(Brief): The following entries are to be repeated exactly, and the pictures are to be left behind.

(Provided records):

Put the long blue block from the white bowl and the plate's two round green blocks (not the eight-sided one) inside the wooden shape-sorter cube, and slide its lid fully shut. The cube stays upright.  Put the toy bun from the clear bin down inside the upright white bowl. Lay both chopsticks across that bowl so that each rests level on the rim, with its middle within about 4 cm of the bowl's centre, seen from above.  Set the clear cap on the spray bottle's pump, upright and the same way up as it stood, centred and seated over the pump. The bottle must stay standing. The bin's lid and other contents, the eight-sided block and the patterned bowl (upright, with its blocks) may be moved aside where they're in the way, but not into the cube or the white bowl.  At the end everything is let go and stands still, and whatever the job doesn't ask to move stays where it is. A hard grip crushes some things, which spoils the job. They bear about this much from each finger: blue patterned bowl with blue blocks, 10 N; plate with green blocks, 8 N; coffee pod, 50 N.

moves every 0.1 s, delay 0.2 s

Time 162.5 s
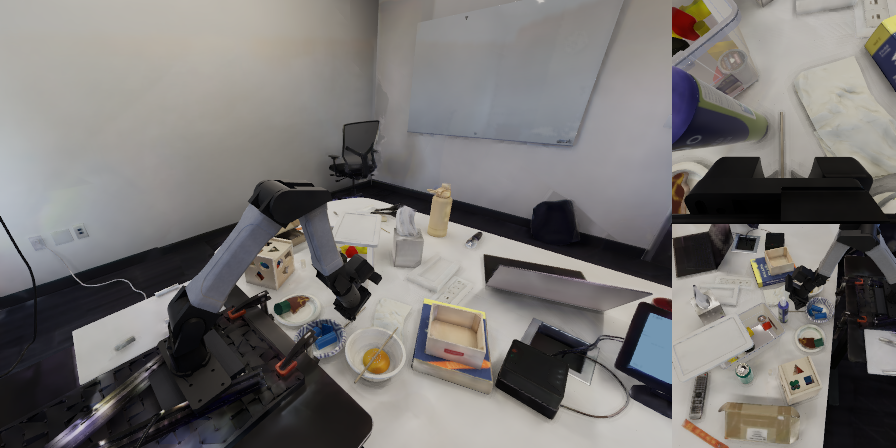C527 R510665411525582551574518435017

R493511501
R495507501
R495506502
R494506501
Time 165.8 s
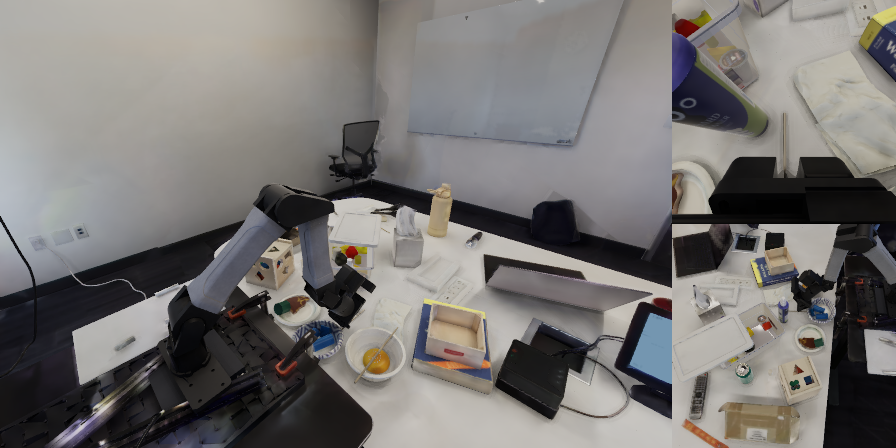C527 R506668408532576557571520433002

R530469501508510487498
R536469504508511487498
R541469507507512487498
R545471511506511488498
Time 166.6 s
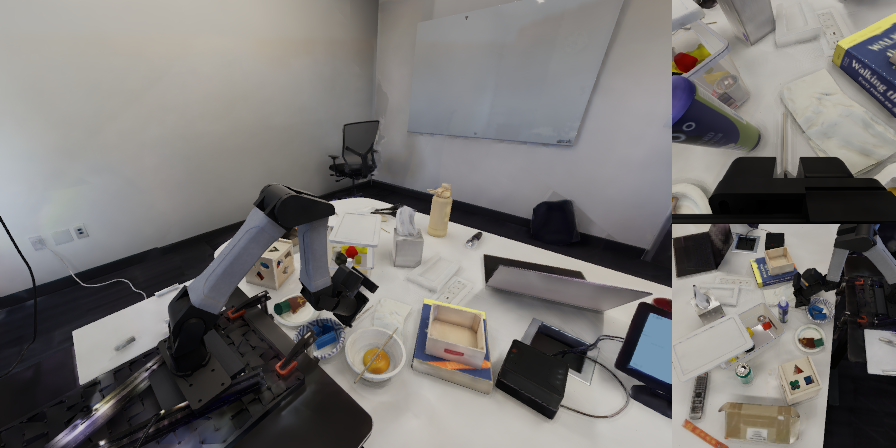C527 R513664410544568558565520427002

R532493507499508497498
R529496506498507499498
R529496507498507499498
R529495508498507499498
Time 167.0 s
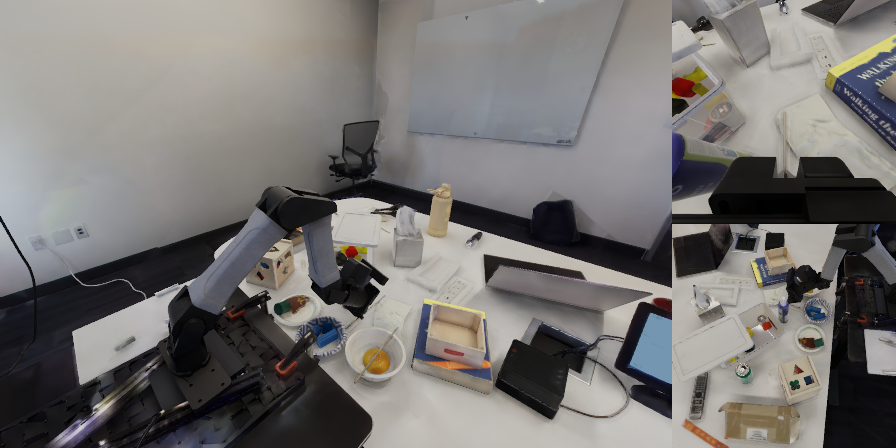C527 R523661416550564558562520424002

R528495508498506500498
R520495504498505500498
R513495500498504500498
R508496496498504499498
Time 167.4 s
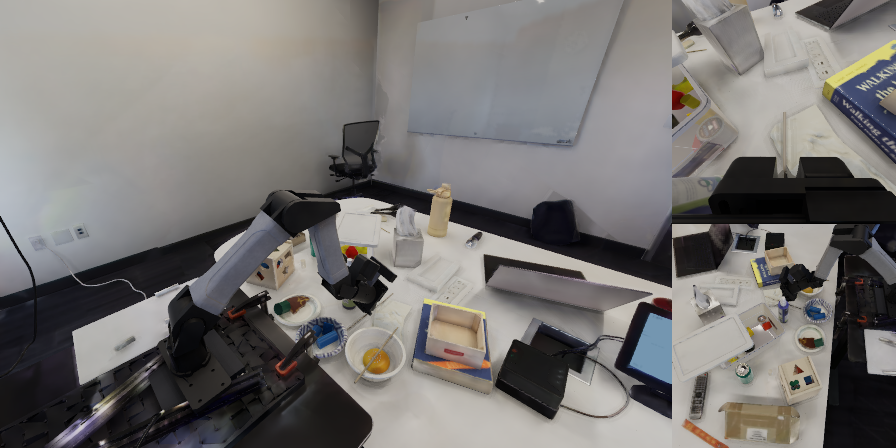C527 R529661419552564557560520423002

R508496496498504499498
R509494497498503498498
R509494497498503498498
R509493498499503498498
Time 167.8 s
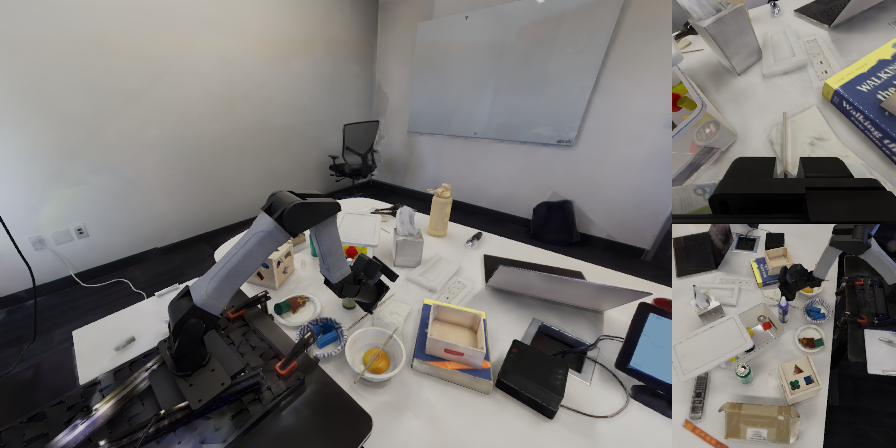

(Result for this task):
Put the long blue block from the white bowl and the plate's two round green blocks (not the eight-sided one) inside the wooden shape-sorter cube, and slide its lid fully shut. The cube stays upright.  Put the toy bun from the clear bin down inside the upright white bowl. Lay both chopsticks across that bowl so that each rests level on the rim, with its middle within about 4 cm of the bowl's centre, seen from above.  Set the clear cap on the spray bottle's pump, upright and the same way up as it stood, centred and seated over the pump. The bottle must stay standing. The bin's lid and other contents, the eight-sided block and the patterned bowl (upright, with its blocks) may be moved aside where they're in the way, but not into the cube or the white bowl.  At the end everything is let go and stands still, and whatever the job doesn't ask to move stays where it is. A hard grip crushes some things, which spoils the job. They bear about this much from each finger: blue patterned bowl with blue blocks, 10 N; plate with green blocks, 8 N; coffee pod, 50 N.

moves every 0.1 s, delay 0.2 s

Time 162.5 s
C527 R510665411525582551574518435017

R493511501
R495507501
R495506502
R494506501
Time 165.8 s
C527 R506668408532576557571520433002

R530469501508510487498
R536469504508511487498
R541469507507512487498
R545471511506511488498
Time 166.6 s
C527 R513664410544568558565520427002

R532493507499508497498
R529496506498507499498
R529496507498507499498
R529495508498507499498
Time 167.0 s
C527 R523661416550564558562520424002

R528495508498506500498
R520495504498505500498
R513495500498504500498
R508496496498504499498
Time 167.4 s
C527 R529661419552564557560520423002

R508496496498504499498
R509494497498503498498
R509494497498503498498
R509493498499503498498
Time 167.8 s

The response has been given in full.